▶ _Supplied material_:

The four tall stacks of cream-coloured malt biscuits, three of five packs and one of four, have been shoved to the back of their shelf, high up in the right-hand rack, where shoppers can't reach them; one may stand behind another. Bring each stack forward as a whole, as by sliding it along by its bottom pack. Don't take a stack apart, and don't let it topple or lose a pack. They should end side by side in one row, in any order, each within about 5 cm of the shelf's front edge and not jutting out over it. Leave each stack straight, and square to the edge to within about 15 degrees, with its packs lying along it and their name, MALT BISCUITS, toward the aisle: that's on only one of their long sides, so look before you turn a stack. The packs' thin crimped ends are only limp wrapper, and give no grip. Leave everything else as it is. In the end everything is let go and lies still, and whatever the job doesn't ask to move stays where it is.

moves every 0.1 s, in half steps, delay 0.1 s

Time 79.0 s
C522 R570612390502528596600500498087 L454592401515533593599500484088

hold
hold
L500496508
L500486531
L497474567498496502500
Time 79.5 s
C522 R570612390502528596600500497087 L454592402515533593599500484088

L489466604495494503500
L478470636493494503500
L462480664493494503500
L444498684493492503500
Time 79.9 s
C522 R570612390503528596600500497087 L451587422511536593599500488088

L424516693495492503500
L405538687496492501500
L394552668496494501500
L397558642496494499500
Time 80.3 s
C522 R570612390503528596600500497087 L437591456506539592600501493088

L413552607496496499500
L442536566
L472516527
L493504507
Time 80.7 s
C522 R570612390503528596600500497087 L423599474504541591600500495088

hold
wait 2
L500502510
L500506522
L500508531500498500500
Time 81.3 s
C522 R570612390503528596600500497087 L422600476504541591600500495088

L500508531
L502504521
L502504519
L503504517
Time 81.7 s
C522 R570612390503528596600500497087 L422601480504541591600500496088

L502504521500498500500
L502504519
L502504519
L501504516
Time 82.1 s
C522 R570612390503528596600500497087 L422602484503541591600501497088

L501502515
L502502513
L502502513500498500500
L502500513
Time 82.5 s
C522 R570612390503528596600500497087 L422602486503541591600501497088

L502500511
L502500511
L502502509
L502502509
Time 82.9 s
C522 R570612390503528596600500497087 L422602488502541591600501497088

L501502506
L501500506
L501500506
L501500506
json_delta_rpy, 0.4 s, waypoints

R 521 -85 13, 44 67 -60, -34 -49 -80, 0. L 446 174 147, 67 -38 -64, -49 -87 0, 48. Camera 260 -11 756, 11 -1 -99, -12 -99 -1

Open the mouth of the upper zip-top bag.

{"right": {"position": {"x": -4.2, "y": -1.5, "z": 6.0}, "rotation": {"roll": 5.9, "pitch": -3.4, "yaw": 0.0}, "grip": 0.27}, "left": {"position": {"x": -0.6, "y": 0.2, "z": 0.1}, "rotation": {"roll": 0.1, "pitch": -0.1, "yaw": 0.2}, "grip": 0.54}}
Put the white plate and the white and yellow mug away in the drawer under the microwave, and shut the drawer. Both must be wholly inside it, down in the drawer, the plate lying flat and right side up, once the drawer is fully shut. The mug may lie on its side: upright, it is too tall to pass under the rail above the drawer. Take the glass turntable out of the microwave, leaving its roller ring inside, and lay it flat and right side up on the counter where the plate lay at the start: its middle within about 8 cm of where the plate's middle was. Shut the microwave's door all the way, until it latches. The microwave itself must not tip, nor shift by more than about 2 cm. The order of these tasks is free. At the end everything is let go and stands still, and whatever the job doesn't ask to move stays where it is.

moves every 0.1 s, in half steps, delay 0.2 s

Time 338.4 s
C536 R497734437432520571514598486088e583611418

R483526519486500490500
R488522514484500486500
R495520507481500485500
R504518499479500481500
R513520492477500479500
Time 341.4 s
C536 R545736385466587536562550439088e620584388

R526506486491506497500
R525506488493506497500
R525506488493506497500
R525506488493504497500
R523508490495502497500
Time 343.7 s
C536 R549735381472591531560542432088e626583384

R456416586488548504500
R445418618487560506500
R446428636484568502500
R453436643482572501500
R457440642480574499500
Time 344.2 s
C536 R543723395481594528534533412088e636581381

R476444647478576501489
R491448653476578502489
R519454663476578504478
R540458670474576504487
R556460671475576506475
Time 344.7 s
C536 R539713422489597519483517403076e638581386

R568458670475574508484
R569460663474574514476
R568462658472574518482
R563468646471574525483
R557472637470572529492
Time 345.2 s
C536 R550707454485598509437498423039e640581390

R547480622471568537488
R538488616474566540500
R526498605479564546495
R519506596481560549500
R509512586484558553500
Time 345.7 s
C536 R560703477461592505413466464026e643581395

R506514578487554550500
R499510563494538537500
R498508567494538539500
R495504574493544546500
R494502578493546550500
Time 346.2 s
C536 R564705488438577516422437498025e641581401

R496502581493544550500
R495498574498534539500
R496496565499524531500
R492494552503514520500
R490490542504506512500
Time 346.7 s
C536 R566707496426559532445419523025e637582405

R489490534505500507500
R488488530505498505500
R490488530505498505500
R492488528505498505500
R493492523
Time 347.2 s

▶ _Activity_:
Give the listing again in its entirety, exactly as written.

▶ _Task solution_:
The four tall stacks of cream-coloured malt biscuits, three of five packs and one of four, have been shoved to the back of their shelf, high up in the right-hand rack, where shoppers can't reach them; one may stand behind another. Bring each stack forward as a whole, as by sliding it along by its bottom pack. Don't take a stack apart, and don't let it topple or lose a pack. They should end side by side in one row, in any order, each within about 5 cm of the shelf's front edge and not jutting out over it. Leave each stack straight, and square to the edge to within about 15 degrees, with its packs lying along it and their name, MALT BISCUITS, toward the aisle: that's on only one of their long sides, so look before you turn a stack. The packs' thin crimped ends are only limp wrapper, and give no grip. Leave everything else as it is. In the end everything is let go and lies still, and whatever the job doesn't ask to move stays where it is.

moves every 0.1 s, in half steps, delay 0.1 s

Time 79.0 s
C522 R570612390502528596600500498087 L454592401515533593599500484088

hold
hold
L500496508
L500486531
L497474567498496502500
Time 79.5 s
C522 R570612390502528596600500497087 L454592402515533593599500484088

L489466604495494503500
L478470636493494503500
L462480664493494503500
L444498684493492503500
Time 79.9 s
C522 R570612390503528596600500497087 L451587422511536593599500488088

L424516693495492503500
L405538687496492501500
L394552668496494501500
L397558642496494499500
Time 80.3 s
C522 R570612390503528596600500497087 L437591456506539592600501493088

L413552607496496499500
L442536566
L472516527
L493504507
Time 80.7 s
C522 R570612390503528596600500497087 L423599474504541591600500495088

hold
wait 2
L500502510
L500506522
L500508531500498500500
Time 81.3 s
C522 R570612390503528596600500497087 L422600476504541591600500495088

L500508531
L502504521
L502504519
L503504517
Time 81.7 s
C522 R570612390503528596600500497087 L422601480504541591600500496088

L502504521500498500500
L502504519
L502504519
L501504516
Time 82.1 s
C522 R570612390503528596600500497087 L422602484503541591600501497088

L501502515
L502502513
L502502513500498500500
L502500513
Time 82.5 s
C522 R570612390503528596600500497087 L422602486503541591600501497088

L502500511
L502500511
L502502509
L502502509
Time 82.9 s
C522 R570612390503528596600500497087 L422602488502541591600501497088

L501502506
L501500506
L501500506
L501500506
json_delta_rpy, 0.4 s, waypoints

R 521 -85 13, 44 67 -60, -34 -49 -80, 0. L 446 174 147, 67 -38 -64, -49 -87 0, 48. Camera 260 -11 756, 11 -1 -99, -12 -99 -1

Open the mouth of the upper zip-top bag.

{"right": {"position": {"x": -4.2, "y": -1.5, "z": 6.0}, "rotation": {"roll": 5.9, "pitch": -3.4, "yaw": 0.0}, "grip": 0.27}, "left": {"position": {"x": -0.6, "y": 0.2, "z": 0.1}, "rotation": {"roll": 0.1, "pitch": -0.1, "yaw": 0.2}, "grip": 0.54}}
Put the white plate and the white and yellow mug away in the drawer under the microwave, and shut the drawer. Both must be wholly inside it, down in the drawer, the plate lying flat and right side up, once the drawer is fully shut. The mug may lie on its side: upright, it is too tall to pass under the rail above the drawer. Take the glass turntable out of the microwave, leaving its roller ring inside, and lay it flat and right side up on the counter where the plate lay at the start: its middle within about 8 cm of where the plate's middle was. Shut the microwave's door all the way, until it latches. The microwave itself must not tip, nor shift by more than about 2 cm. The order of these tasks is free. At the end everything is let go and stands still, and whatever the job doesn't ask to move stays where it is.

moves every 0.1 s, in half steps, delay 0.2 s

Time 338.4 s
C536 R497734437432520571514598486088e583611418

R483526519486500490500
R488522514484500486500
R495520507481500485500
R504518499479500481500
R513520492477500479500
Time 341.4 s
C536 R545736385466587536562550439088e620584388

R526506486491506497500
R525506488493506497500
R525506488493506497500
R525506488493504497500
R523508490495502497500
Time 343.7 s
C536 R549735381472591531560542432088e626583384

R456416586488548504500
R445418618487560506500
R446428636484568502500
R453436643482572501500
R457440642480574499500
Time 344.2 s
C536 R543723395481594528534533412088e636581381

R476444647478576501489
R491448653476578502489
R519454663476578504478
R540458670474576504487
R556460671475576506475
Time 344.7 s
C536 R539713422489597519483517403076e638581386

R568458670475574508484
R569460663474574514476
R568462658472574518482
R563468646471574525483
R557472637470572529492
Time 345.2 s
C536 R550707454485598509437498423039e640581390

R547480622471568537488
R538488616474566540500
R526498605479564546495
R519506596481560549500
R509512586484558553500
Time 345.7 s
C536 R560703477461592505413466464026e643581395

R506514578487554550500
R499510563494538537500
R498508567494538539500
R495504574493544546500
R494502578493546550500
Time 346.2 s
C536 R564705488438577516422437498025e641581401

R496502581493544550500
R495498574498534539500
R496496565499524531500
R492494552503514520500
R490490542504506512500
Time 346.7 s
C536 R566707496426559532445419523025e637582405

R489490534505500507500
R488488530505498505500
R490488530505498505500
R492488528505498505500
R493492523
Time 347.2 s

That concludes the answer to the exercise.